This repository demonstrates how to process large datasets in parallel using Cloud Run Jobs and Google BigQuery. It provides a scalable and cost-effective solution for data processing tasks by splitting the workload into smaller batches and processing them concurrently.
We will have interaction with the following GCP components:
- Cloud Run Job: A containerized application that we can leverage on for parallel processing tasks
- Google BigQuery: A fully-managed, serverless data warehouse used for storing and querying the data.
- Container Registry: A Docker image registry for storing the container image.
Before you begin, ensure you have the following:
- A Google Cloud Platform (GCP) project.
- The Google Cloud SDK (gcloud) installed and configured.
- Docker installed.
- Enabled the Cloud Run, Container Registry, and BigQuery APIs.
- Created a repository under Container Registry to house the docker image pushed
Configure GCP Project
gcloud auth login
gcloud config set project YOUR_PROJECT_ID
Build the Docker Image
docker build -t parallel-processor . # replace with the name you want
Tag the image for Google Cloud Container Registry
# Replace LOCATION with your desired GCP region (e.g., us-central1).
# Replace PROJECT_ID with your GCP project ID.
# Replace REPOSITORY with your desired repository name (e.g., parallel-processor).
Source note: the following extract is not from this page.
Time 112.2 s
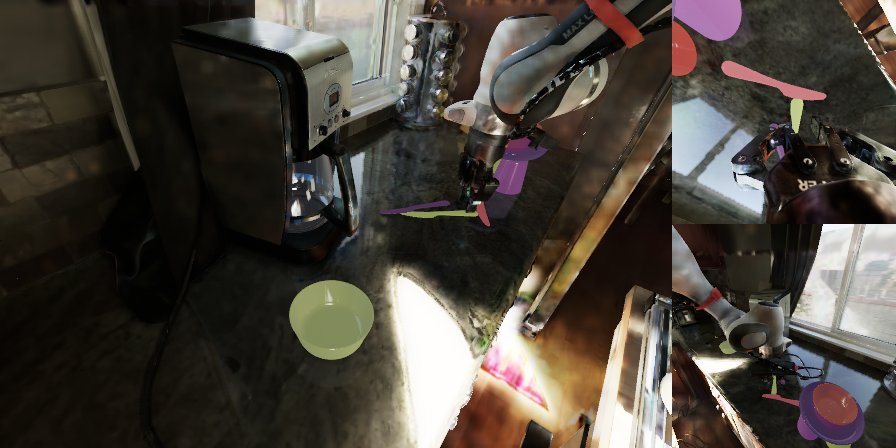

docker tag parallel-processor LOCATION-docker.pkg.dev/PROJECT_ID/REPOSITORY/parallel-processor:latest
Push the image to Container Registry
docker push LOCATION-docker.pkg.dev/PROJECT_ID/REPOSITORY/parallel-processor:latest
Create a Cloud Run job
gcloud run jobs create parallel-bq-processor \
--image LOCATION-docker.pkg.dev/PROJECT_ID/REPOSITORY/parallel-processor:latest \
--region LOCATION
Trigger the Cloud Run Job
gcloud run jobs execute parallel-bq-processor